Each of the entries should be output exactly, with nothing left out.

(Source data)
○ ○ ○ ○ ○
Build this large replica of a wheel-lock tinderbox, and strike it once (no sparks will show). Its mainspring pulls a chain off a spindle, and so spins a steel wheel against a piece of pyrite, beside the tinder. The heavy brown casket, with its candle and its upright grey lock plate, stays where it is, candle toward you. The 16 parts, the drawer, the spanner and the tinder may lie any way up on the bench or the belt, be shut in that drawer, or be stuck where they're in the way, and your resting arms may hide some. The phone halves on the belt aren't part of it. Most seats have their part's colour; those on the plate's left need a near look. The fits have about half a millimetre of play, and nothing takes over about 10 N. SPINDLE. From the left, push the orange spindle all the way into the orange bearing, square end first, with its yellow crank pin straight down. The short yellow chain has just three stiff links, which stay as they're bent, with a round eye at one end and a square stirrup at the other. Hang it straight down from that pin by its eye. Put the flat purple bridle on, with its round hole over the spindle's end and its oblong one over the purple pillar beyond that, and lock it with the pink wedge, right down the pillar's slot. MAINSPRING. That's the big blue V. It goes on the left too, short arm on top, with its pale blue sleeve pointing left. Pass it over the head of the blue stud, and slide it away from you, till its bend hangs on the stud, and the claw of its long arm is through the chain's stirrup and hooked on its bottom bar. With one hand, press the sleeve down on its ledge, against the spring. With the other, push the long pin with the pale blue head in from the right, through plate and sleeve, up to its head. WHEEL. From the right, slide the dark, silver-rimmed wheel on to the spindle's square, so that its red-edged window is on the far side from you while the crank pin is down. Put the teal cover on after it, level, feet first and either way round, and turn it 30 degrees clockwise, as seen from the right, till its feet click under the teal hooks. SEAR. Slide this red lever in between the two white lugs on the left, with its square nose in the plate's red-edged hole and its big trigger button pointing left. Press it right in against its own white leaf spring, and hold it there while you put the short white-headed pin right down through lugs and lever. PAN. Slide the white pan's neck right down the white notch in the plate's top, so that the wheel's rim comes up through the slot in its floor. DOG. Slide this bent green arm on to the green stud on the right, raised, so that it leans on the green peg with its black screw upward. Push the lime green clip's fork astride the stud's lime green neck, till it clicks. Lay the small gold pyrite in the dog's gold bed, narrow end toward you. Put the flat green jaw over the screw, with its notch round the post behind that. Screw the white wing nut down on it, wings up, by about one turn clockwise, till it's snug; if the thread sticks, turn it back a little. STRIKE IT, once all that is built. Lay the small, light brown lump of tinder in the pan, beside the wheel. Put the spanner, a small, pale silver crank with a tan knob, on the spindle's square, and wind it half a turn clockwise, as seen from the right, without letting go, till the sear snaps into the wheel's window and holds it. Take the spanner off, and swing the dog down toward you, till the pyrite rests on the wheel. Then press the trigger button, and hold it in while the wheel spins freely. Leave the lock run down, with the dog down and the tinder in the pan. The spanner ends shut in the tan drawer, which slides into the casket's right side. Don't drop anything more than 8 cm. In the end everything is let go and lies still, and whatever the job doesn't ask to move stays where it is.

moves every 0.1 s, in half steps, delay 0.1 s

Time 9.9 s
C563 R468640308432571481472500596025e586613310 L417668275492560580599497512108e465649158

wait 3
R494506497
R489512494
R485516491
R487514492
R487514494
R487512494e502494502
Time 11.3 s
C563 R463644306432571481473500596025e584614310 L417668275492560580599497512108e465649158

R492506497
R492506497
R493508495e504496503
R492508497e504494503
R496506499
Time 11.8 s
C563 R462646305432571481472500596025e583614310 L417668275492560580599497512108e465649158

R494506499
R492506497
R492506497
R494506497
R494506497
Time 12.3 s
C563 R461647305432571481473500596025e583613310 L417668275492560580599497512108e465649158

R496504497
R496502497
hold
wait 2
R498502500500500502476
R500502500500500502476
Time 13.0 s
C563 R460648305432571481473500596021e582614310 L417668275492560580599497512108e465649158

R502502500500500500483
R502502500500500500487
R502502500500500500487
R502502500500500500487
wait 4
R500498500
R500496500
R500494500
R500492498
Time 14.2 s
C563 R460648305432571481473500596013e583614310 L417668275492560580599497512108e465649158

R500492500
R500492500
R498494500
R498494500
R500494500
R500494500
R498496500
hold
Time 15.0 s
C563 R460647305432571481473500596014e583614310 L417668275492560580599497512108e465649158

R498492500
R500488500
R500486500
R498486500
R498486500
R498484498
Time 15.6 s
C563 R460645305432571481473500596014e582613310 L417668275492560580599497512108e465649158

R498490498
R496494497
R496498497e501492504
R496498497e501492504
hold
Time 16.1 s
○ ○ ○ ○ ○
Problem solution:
Build this large replica of a wheel-lock tinderbox, and strike it once (no sparks will show). Its mainspring pulls a chain off a spindle, and so spins a steel wheel against a piece of pyrite, beside the tinder. The heavy brown casket, with its candle and its upright grey lock plate, stays where it is, candle toward you. The 16 parts, the drawer, the spanner and the tinder may lie any way up on the bench or the belt, be shut in that drawer, or be stuck where they're in the way, and your resting arms may hide some. The phone halves on the belt aren't part of it. Most seats have their part's colour; those on the plate's left need a near look. The fits have about half a millimetre of play, and nothing takes over about 10 N. SPINDLE. From the left, push the orange spindle all the way into the orange bearing, square end first, with its yellow crank pin straight down. The short yellow chain has just three stiff links, which stay as they're bent, with a round eye at one end and a square stirrup at the other. Hang it straight down from that pin by its eye. Put the flat purple bridle on, with its round hole over the spindle's end and its oblong one over the purple pillar beyond that, and lock it with the pink wedge, right down the pillar's slot. MAINSPRING. That's the big blue V. It goes on the left too, short arm on top, with its pale blue sleeve pointing left. Pass it over the head of the blue stud, and slide it away from you, till its bend hangs on the stud, and the claw of its long arm is through the chain's stirrup and hooked on its bottom bar. With one hand, press the sleeve down on its ledge, against the spring. With the other, push the long pin with the pale blue head in from the right, through plate and sleeve, up to its head. WHEEL. From the right, slide the dark, silver-rimmed wheel on to the spindle's square, so that its red-edged window is on the far side from you while the crank pin is down. Put the teal cover on after it, level, feet first and either way round, and turn it 30 degrees clockwise, as seen from the right, till its feet click under the teal hooks. SEAR. Slide this red lever in between the two white lugs on the left, with its square nose in the plate's red-edged hole and its big trigger button pointing left. Press it right in against its own white leaf spring, and hold it there while you put the short white-headed pin right down through lugs and lever. PAN. Slide the white pan's neck right down the white notch in the plate's top, so that the wheel's rim comes up through the slot in its floor. DOG. Slide this bent green arm on to the green stud on the right, raised, so that it leans on the green peg with its black screw upward. Push the lime green clip's fork astride the stud's lime green neck, till it clicks. Lay the small gold pyrite in the dog's gold bed, narrow end toward you. Put the flat green jaw over the screw, with its notch round the post behind that. Screw the white wing nut down on it, wings up, by about one turn clockwise, till it's snug; if the thread sticks, turn it back a little. STRIKE IT, once all that is built. Lay the small, light brown lump of tinder in the pan, beside the wheel. Put the spanner, a small, pale silver crank with a tan knob, on the spindle's square, and wind it half a turn clockwise, as seen from the right, without letting go, till the sear snaps into the wheel's window and holds it. Take the spanner off, and swing the dog down toward you, till the pyrite rests on the wheel. Then press the trigger button, and hold it in while the wheel spins freely. Leave the lock run down, with the dog down and the tinder in the pan. The spanner ends shut in the tan drawer, which slides into the casket's right side. Don't drop anything more than 8 cm. In the end everything is let go and lies still, and whatever the job doesn't ask to move stays where it is.

moves every 0.1 s, in half steps, delay 0.1 s

Time 9.9 s
C563 R468640308432571481472500596025e586613310 L417668275492560580599497512108e465649158

wait 3
R494506497
R489512494
R485516491
R487514492
R487514494
R487512494e502494502
Time 11.3 s
C563 R463644306432571481473500596025e584614310 L417668275492560580599497512108e465649158

R492506497
R492506497
R493508495e504496503
R492508497e504494503
R496506499
Time 11.8 s
C563 R462646305432571481472500596025e583614310 L417668275492560580599497512108e465649158

R494506499
R492506497
R492506497
R494506497
R494506497
Time 12.3 s
C563 R461647305432571481473500596025e583613310 L417668275492560580599497512108e465649158

R496504497
R496502497
hold
wait 2
R498502500500500502476
R500502500500500502476
Time 13.0 s
C563 R460648305432571481473500596021e582614310 L417668275492560580599497512108e465649158

R502502500500500500483
R502502500500500500487
R502502500500500500487
R502502500500500500487
wait 4
R500498500
R500496500
R500494500
R500492498
Time 14.2 s
C563 R460648305432571481473500596013e583614310 L417668275492560580599497512108e465649158

R500492500
R500492500
R498494500
R498494500
R500494500
R500494500
R498496500
hold
Time 15.0 s
C563 R460647305432571481473500596014e583614310 L417668275492560580599497512108e465649158

R498492500
R500488500
R500486500
R498486500
R498486500
R498484498
Time 15.6 s
C563 R460645305432571481473500596014e582613310 L417668275492560580599497512108e465649158

R498490498
R496494497
R496498497e501492504
R496498497e501492504
hold
Time 16.1 s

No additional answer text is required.